Louise Bourgeois’ Iconic “Spider” Sculpture Anticipates Record-Breaking Sale at Sotheby’s

KEY TAKEAWAYS
Louise Bourgeois' "Spider" sculpture from 1996 is expected to be sold for between $30 million and $40 million at Sotheby's New York, potentially breaking records for the most expensive sculpture by a female artist and most expensive work by a woman sold at auction.
The "Spider" sculptures are part of Bourgeois' iconic series and are on display in leading cultural institutions worldwide, symbolizing motherhood and traits admired by the artist in her own mother.
The sale of the "Spider" sculpture will support Fundação Itaú's efforts to prioritize collecting works by Brazilian artists that reflect the nation's cultural heritage.
Louise Bourgeois was a French-American artist known for her large-scale sculptures and installations that address themes of sexuality, the body, and personal history, and she is a prominent figure in the art world.
The sculpture will be on display at Sotheby's headquarters in New York on May 6, with the auction scheduled for May 18.

The Spider Crawls to Auction

Louise Bourgeois’ famed 1996 “Spider” sculpture is set to hit the auction block next month at Sotheby’s New York, with an expected price tag between $30 million and $40 million.

The work’s sale could break several records, including the most expensive sculpture by a female artist ever sold at auction, as well as potentially the most expensive work by a woman ever sold at auction.

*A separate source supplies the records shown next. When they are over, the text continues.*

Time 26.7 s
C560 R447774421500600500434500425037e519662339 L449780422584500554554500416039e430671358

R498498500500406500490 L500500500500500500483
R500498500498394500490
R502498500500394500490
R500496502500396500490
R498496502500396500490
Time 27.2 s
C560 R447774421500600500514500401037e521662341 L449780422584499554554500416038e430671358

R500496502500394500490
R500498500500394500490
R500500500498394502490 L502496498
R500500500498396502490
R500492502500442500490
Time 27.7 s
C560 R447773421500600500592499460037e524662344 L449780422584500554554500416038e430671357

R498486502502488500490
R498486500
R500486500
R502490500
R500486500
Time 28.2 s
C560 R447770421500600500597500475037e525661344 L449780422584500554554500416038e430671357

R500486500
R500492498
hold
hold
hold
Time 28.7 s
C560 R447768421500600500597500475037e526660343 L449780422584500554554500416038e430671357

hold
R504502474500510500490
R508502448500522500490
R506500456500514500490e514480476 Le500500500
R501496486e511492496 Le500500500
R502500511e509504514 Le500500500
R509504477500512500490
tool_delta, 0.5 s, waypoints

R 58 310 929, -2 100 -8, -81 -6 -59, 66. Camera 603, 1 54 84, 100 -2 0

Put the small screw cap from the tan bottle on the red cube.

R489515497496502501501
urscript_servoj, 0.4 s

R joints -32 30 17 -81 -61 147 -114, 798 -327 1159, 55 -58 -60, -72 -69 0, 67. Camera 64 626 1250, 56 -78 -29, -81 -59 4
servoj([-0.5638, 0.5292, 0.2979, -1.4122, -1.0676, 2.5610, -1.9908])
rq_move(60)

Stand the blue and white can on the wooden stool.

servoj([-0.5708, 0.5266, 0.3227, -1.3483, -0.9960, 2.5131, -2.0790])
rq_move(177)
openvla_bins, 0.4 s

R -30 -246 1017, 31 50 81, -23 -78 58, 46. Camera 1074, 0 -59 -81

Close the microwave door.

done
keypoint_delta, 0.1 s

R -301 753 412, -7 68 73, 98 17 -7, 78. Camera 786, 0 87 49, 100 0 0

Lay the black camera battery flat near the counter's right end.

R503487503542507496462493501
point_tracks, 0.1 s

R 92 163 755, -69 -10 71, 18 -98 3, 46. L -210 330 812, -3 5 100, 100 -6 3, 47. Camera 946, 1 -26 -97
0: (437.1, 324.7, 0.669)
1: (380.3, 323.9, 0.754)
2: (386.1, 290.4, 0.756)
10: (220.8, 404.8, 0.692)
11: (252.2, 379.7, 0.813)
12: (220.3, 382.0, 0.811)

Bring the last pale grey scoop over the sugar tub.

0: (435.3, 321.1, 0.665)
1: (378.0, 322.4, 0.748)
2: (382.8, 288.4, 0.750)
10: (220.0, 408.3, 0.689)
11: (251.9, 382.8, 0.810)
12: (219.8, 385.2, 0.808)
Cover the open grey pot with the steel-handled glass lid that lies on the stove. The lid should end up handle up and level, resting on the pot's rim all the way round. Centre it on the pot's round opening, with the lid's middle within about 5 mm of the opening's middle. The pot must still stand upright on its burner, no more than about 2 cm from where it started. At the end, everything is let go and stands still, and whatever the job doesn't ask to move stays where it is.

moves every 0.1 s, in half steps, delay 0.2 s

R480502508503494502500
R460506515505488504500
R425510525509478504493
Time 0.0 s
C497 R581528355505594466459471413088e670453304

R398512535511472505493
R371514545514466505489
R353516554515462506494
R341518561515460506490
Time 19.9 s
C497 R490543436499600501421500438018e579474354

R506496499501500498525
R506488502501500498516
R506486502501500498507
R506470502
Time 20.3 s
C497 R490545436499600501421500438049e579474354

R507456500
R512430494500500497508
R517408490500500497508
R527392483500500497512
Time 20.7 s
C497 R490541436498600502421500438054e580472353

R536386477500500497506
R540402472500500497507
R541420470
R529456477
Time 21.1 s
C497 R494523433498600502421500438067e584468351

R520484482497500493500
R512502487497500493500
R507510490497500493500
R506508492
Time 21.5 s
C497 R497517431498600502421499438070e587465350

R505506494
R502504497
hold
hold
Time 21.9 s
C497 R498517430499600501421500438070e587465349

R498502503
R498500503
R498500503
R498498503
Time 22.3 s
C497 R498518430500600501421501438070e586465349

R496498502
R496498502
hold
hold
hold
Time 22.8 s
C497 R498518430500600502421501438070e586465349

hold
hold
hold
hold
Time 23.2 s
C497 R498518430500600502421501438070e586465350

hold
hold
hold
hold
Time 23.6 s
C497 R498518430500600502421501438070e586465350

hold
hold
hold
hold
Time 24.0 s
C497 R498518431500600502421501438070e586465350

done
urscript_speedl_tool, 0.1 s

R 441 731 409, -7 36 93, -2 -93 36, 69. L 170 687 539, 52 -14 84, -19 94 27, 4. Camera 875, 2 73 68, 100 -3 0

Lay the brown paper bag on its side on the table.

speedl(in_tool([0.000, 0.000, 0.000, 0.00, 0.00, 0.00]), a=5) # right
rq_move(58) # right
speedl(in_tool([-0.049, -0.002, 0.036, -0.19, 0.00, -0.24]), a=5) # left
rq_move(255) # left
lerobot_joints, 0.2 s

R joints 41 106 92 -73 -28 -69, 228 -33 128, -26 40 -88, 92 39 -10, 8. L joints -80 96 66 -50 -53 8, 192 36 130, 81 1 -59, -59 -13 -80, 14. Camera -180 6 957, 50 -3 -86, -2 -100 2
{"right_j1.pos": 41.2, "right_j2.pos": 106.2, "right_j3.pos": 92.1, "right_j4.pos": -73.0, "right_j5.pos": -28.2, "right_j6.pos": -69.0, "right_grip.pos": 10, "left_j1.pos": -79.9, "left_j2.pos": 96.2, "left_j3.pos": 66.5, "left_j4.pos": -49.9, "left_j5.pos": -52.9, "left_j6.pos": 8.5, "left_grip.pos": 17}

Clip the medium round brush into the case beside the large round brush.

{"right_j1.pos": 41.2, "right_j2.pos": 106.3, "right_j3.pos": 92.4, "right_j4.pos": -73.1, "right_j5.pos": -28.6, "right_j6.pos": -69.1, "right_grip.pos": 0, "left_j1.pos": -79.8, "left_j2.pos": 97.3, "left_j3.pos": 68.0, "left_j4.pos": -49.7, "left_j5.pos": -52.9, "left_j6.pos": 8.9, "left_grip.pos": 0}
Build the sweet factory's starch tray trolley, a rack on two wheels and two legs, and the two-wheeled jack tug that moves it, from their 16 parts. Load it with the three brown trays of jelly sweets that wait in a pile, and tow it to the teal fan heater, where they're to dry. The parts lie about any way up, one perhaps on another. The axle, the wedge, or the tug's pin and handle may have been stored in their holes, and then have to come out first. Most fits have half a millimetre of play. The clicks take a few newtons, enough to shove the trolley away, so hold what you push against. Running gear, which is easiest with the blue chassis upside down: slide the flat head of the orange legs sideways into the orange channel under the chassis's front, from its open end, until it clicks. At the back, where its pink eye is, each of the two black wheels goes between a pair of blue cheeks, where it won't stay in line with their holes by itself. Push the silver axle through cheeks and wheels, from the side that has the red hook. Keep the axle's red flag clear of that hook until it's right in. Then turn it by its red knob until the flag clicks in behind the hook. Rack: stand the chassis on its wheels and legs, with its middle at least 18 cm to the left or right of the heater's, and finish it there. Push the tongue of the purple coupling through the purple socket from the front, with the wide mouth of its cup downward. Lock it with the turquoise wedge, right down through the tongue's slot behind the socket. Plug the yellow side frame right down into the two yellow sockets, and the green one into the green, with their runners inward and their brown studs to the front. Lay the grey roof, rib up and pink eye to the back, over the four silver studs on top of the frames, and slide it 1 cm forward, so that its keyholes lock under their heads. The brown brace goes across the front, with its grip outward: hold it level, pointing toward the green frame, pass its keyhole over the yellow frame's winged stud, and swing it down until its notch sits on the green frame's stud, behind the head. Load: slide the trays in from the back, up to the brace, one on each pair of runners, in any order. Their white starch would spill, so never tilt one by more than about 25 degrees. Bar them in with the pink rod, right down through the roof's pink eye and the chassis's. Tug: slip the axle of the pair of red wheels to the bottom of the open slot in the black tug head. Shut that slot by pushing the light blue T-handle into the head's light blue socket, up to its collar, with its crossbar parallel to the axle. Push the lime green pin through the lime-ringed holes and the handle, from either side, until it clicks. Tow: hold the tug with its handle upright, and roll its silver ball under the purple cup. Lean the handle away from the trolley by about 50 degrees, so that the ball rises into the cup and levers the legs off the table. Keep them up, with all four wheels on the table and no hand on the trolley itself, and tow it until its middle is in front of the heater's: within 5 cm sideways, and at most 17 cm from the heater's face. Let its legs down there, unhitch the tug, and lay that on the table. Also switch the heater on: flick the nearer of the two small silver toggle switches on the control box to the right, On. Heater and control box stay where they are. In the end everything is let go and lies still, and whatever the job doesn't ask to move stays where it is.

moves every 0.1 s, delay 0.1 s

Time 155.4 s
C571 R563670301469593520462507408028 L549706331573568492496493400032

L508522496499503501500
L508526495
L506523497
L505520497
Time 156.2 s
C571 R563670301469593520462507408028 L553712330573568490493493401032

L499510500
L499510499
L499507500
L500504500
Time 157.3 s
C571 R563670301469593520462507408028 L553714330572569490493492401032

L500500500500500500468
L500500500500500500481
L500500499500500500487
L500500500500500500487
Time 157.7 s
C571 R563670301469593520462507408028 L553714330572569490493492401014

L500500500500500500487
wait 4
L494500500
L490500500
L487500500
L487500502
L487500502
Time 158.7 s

Bourgeois’ current auction record stands at $28 million, achieved by another “Spider” in 2019.

A Global Icon

The “Spider” series of sculptures is iconic, with installations on display in leading cultural institutions around the world, including the Guggenheim Museum in Bilbao, the Dia Art Foundation in New York, the National Gallery of Canada in Ottawa, and Tate Modern in London. 

David Galperin, Sotheby’s head of contemporary art in New York, describes the “Spider” as “a paragon of modern sculpture” that has taken on a larger symbolic presence in contemporary culture internationally.

The “Spider” series of sculptures is iconic, with installations on display in leading cultural institutions around the world, including the Guggenheim Museum in Bilbao, the Dia Art Foundation in New York, the National Gallery of Canada in Ottawa, and Tate Modern in London. 

Art with a Deeper Meaning

The ten-foot-tall and 18-feet wide “Spider” comes from the collection of Fundação Itaú, the philanthropic wing of Brazilian bank Itaú Unibanco.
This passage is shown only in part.